Bir ihbar sonucu Hitler’in siyasi polisi Gestapo tarafından yakalanıp, Auschwitz Toplama Kampı’na gönderilen aileden bir tek Anne Frank’ın babası Otto hayatta kalmıştı.
Radyodaki çağrı
Anne Frank’ın 1945 Mart ayında, savaşın bitmesinden birkaç ay önce Bergen-Belsen Toplama Kampı’nda öldüğü biliniyor.
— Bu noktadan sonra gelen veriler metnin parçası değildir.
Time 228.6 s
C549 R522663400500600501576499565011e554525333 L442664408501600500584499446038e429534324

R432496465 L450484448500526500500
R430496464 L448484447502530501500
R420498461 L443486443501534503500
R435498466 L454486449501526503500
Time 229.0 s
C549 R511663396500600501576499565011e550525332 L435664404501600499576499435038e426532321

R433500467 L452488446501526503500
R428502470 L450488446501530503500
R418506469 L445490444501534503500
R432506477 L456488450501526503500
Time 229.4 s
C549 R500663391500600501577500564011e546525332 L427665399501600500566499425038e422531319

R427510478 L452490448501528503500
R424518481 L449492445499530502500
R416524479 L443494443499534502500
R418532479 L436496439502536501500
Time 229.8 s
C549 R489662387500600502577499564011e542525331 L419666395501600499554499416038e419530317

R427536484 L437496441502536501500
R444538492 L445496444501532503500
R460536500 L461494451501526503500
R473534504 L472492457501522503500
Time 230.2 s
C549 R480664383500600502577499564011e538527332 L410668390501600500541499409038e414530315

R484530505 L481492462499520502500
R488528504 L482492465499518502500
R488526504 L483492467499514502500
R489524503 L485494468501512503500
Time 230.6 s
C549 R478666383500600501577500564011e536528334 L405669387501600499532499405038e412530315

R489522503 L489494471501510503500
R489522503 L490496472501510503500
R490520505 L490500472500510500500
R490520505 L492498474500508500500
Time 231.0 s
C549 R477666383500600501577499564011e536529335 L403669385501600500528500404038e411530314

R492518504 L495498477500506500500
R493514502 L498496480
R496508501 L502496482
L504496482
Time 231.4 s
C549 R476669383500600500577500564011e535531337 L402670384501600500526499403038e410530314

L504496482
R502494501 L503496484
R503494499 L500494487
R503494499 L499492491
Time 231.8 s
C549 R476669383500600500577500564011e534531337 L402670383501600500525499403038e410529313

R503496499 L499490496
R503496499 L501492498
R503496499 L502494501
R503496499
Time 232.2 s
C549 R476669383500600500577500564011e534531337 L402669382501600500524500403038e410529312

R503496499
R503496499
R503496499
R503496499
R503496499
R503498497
Hollanda’ya dönen Otto Frank, Anne Frank’ın 13’üncü yaş gününden itibaren kaleme aldığı günlükleri buldu.
Başlangıçta günlükleri kendisi için yazan Anne, daha sonra da halkı yaşadıkları baskı ve eziyetlere ilişkin belgeleri saklamaya, günlük tutmaya çağıran bir radyo yayının ardından savaştan sonra bir kitap yazmaya ve günlüklerini o kitapta değerlendirmeye karar vermişti.
Yardımcı ders kitabı
Otto Frank da kızının günlüklerinin bir kitap olarak yayınlanmasına izin verdi. İlk olarak 1947’de Hollandaca çıkan kitap, zaman içinde 60’tan fazla dile çevrilerek, Nazi döneminin kurbanlarını durumunu tüm insanlığın gözleri önüne serebilen en etkili yapıtlardan biri oldu.
Türkçesi de “Anne Frank’ın Hatıra Defteri” adı altında defalarca yayınlanan kitap, günlüklerini 13. yaşgününde kendisine hediye edilen deftere yazmaya başlayan küçük kızın savaş ve diktatörlüğün baskısı altındaki düşüncelerini, iç dünyasınındaki devinimleri, o koşullardaki siyasal değerlendirmelerini, saklandıkları yerdeki aile üyelerine ve diğer insanlara yönelik gözlemlerini ve geleceğe yönelik planlanlarını içeriyor.
Kitap olarak çeşitli dillerde milyonlarca basılan günlükler, bir çok ülkede okullarda yardımcı ders kitabı olarak okutuluyor ve dünyada en çok satan kitaplar listesinin en başlarında yer alıyor.